Laurence Nicolle-Mir

 

Commentaires

L’article, rédigé par des auteurs travaillant dans différentes instituts européens notamment d’agronomie, rassemble les éléments essentiels concernant les enjeux et attentes au regard de la problématique des polluants dits « émergents » dans l’environnement. Il indique au lecteur, de manière très descriptive, les principales difficultés rencontrées aujourd’hui pour approcher l’aide à la gestion de ces micropolluants. Il ne présente pas de résultats originaux mais décrit les voies nouvelles abordées par les chercheurs pour contribuer au développement de procédures de gestion et de réglementations. Il offre ainsi aux lecteurs non spécialistes une revue rapide de la problématique et rappelle, plus qu’il ne propose, que la démarche d’évaluation des risques intégrant les voies modernes d’identification des dangers, de mesure des effets et des expositions, est indispensable. Les auteurs insistent sur l’importance qu’ils accordent aux travaux de modélisation des expositions et des effets. Ces voies leur apparaissent indispensables pour progresser dans l’analyse des risques environnementaux et sanitaires au regard de la complexité des mélanges des polluants émergents.
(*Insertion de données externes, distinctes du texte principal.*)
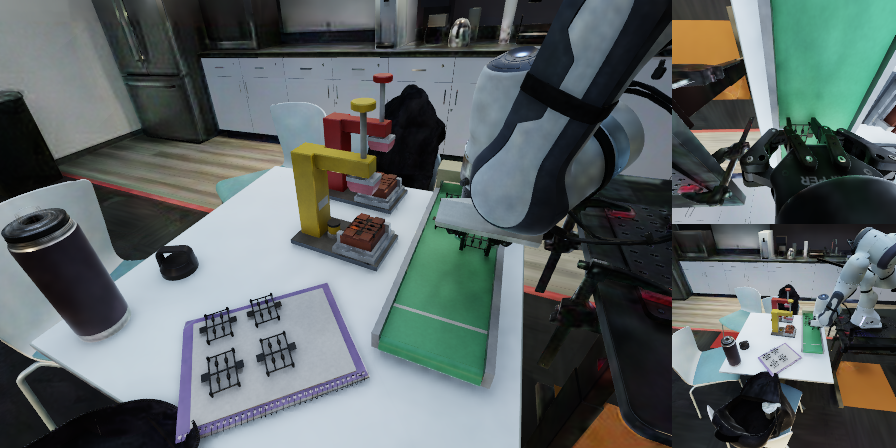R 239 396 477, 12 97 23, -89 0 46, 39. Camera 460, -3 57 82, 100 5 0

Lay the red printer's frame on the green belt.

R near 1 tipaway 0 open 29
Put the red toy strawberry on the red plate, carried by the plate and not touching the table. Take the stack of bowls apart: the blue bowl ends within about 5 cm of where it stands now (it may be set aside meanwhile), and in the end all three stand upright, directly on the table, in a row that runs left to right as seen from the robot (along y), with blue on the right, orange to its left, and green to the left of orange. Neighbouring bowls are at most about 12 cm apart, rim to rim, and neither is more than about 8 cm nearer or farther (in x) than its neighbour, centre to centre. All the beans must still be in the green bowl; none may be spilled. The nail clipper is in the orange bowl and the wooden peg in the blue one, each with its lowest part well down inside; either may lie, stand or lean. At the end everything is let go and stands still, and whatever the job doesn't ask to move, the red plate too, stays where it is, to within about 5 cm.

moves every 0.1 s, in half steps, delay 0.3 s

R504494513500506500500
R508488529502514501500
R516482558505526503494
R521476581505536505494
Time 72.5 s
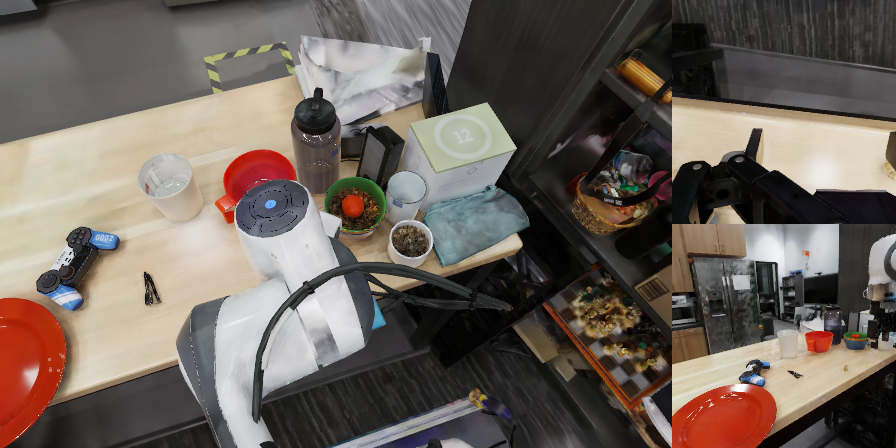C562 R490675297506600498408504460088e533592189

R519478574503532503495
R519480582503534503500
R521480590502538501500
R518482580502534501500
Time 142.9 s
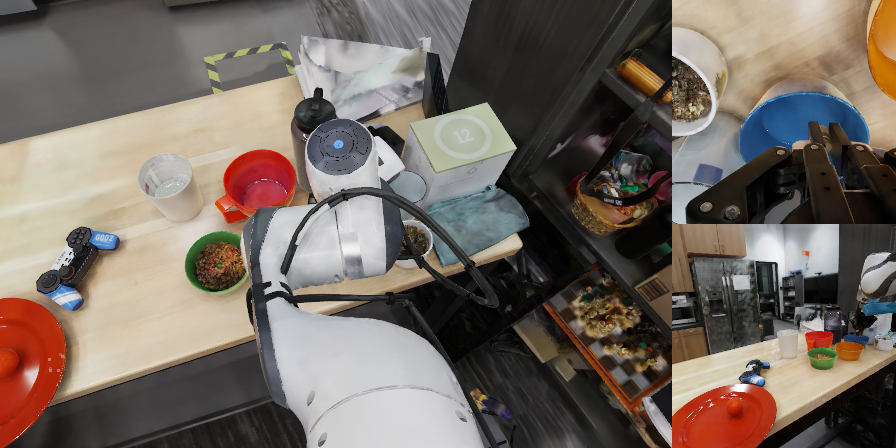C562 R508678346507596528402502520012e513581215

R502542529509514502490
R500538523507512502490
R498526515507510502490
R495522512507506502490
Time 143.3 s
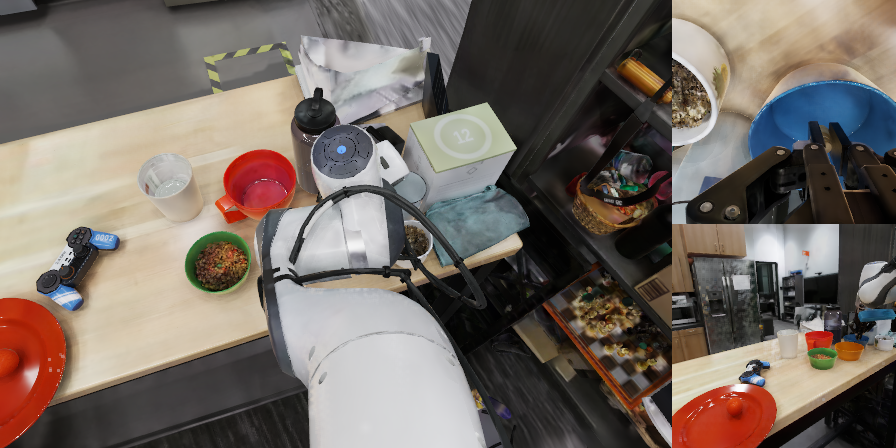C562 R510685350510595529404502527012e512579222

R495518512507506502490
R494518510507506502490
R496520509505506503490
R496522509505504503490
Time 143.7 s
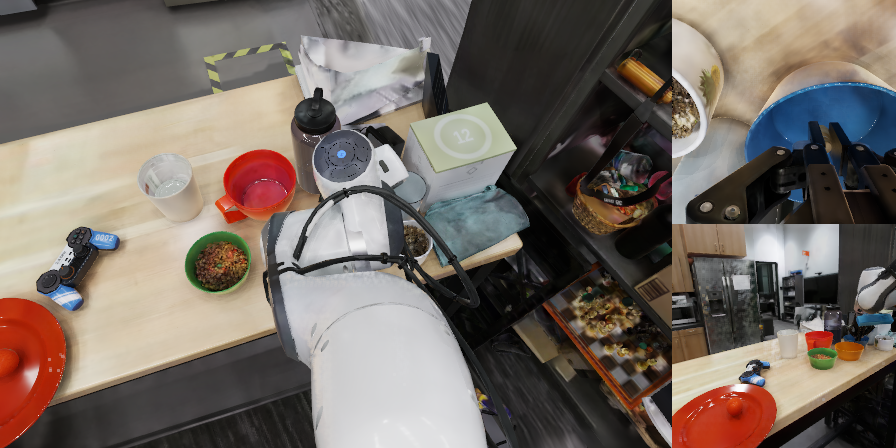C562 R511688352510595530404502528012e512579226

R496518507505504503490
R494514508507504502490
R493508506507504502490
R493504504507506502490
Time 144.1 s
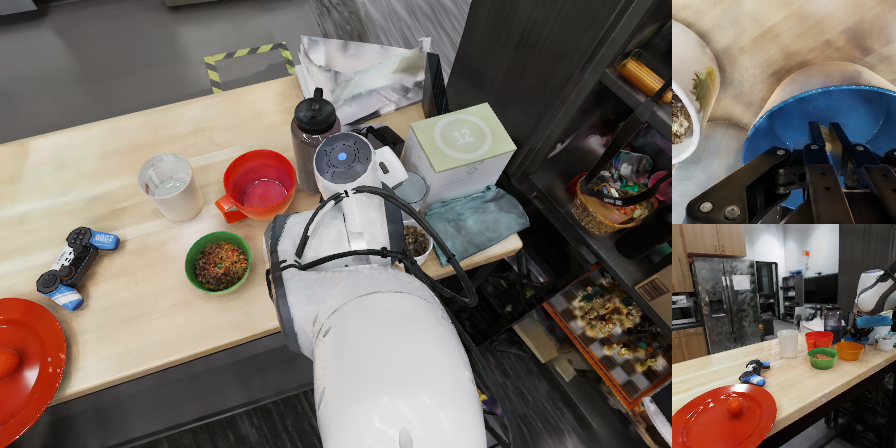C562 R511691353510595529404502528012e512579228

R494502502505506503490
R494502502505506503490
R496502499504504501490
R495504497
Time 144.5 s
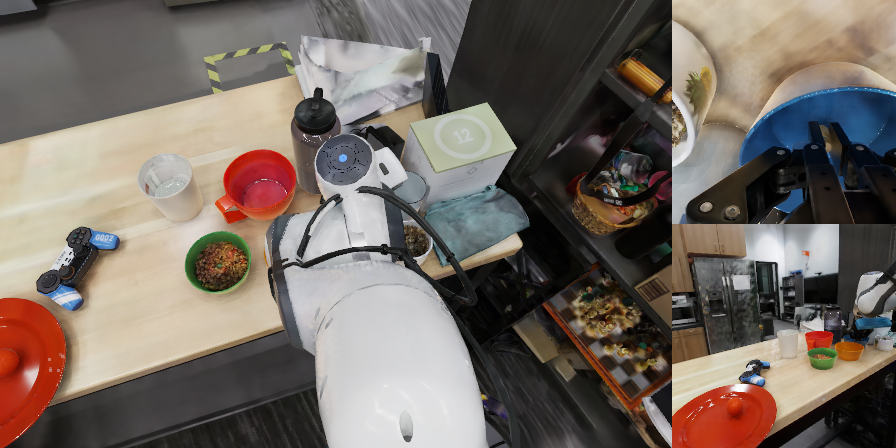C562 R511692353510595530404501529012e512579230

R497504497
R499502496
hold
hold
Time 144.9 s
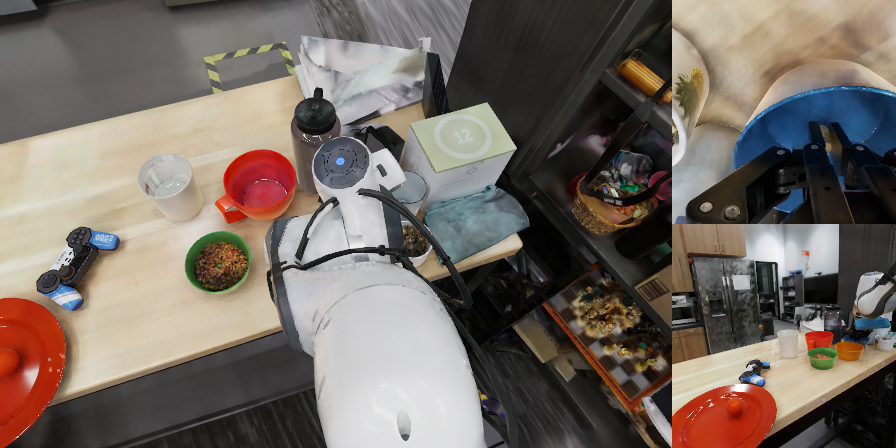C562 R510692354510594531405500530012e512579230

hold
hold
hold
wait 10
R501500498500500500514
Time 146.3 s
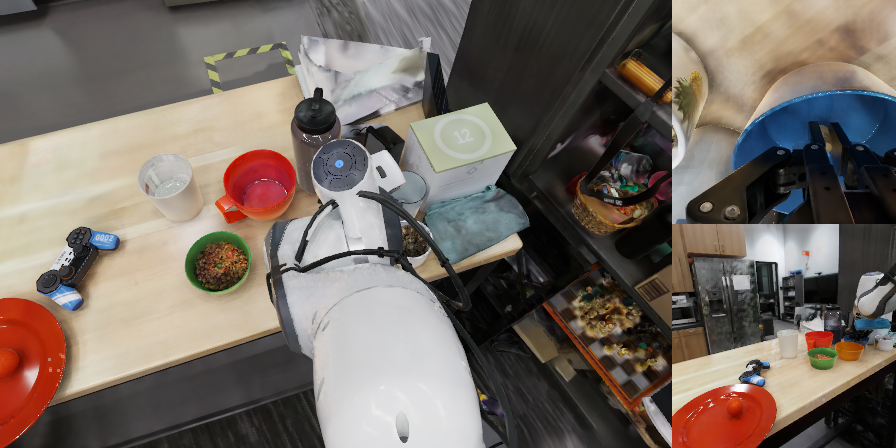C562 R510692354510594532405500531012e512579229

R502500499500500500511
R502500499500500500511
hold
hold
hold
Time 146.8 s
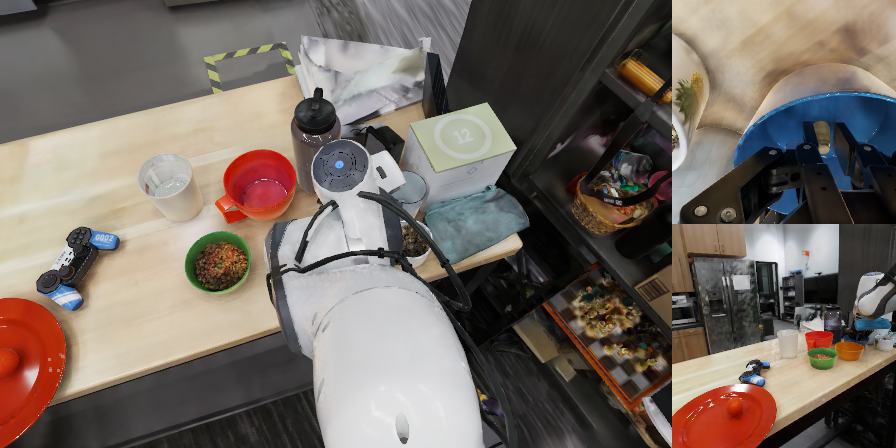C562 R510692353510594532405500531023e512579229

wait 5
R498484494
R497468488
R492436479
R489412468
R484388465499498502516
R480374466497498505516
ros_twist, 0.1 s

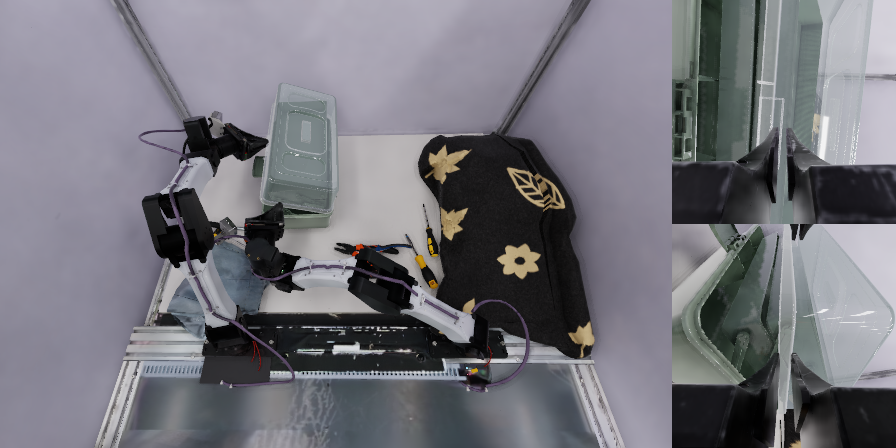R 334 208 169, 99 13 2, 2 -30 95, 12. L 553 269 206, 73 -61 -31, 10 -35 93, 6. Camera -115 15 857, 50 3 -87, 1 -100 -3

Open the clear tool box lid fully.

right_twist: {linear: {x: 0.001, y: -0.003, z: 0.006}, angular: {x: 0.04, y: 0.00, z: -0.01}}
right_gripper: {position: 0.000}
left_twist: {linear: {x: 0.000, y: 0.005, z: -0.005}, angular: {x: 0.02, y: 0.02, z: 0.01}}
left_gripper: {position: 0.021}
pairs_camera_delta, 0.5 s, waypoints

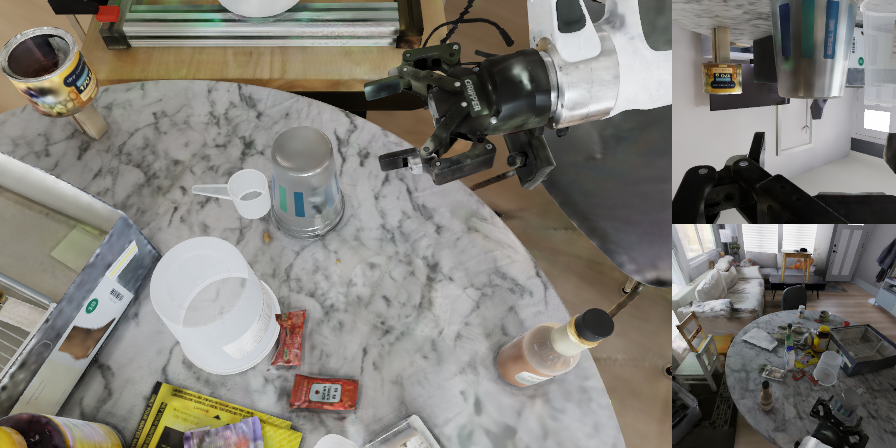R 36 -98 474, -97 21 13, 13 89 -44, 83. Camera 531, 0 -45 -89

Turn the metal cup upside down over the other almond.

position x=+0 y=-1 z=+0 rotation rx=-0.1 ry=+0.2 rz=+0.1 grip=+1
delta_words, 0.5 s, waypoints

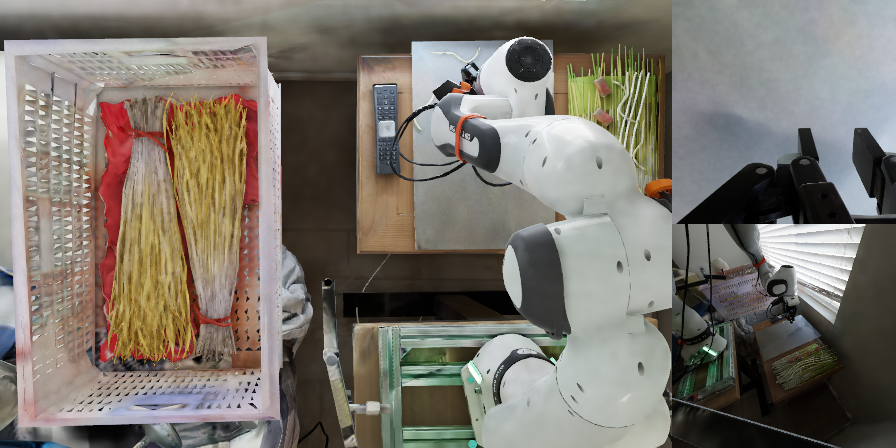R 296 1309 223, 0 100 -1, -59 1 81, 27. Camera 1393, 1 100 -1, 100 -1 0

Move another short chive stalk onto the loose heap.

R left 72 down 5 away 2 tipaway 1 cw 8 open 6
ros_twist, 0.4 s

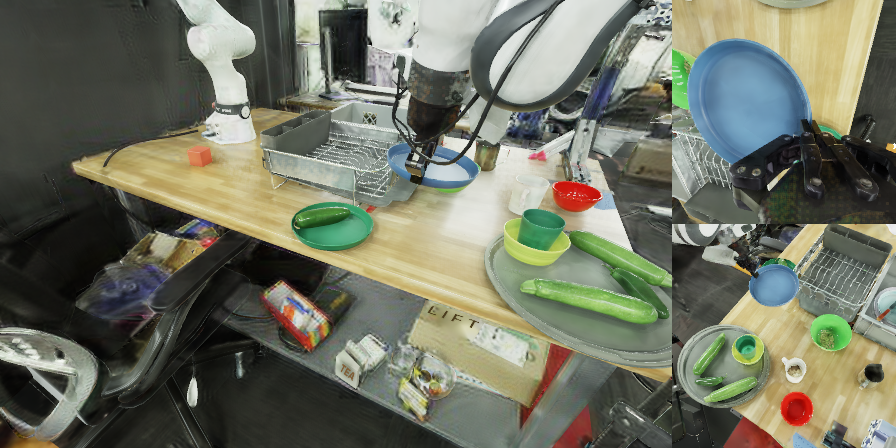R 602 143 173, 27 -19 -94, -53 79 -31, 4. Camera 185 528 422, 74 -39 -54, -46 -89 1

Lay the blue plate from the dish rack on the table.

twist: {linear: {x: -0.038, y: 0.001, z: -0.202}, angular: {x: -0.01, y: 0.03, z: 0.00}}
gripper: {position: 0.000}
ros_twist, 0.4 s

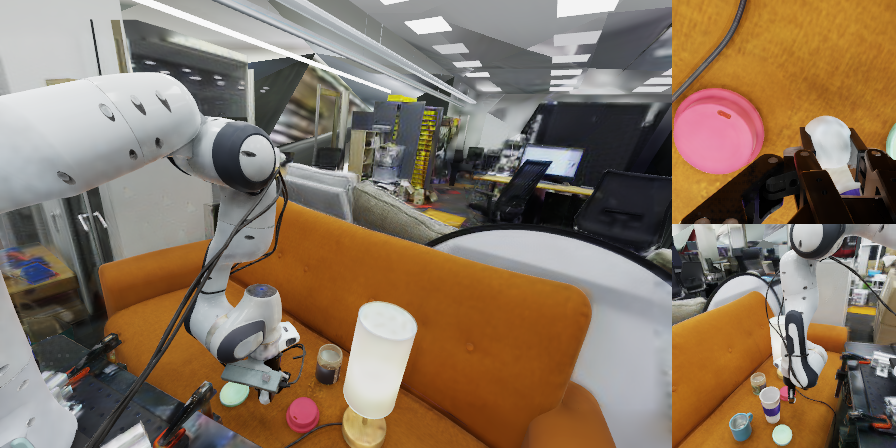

Même si des progrès sont en cours, le chemin est toutefois encore long avant que les modèles métaboliques soient opérationnels pour totalement définir des valeurs limites au sein des directives européennes sur la protection de l’environnement.

Yves Lévi

 

Publication analysée :

Geissen, Mol H, Klumpp E et al. Emerging pollutants in the environment: a challenge for water resource management. Int Soil Water Conserv Res 2015; 3: 57-65.

Soil Physics and Land Mangement Group, Wageningen University, Pays-Bas.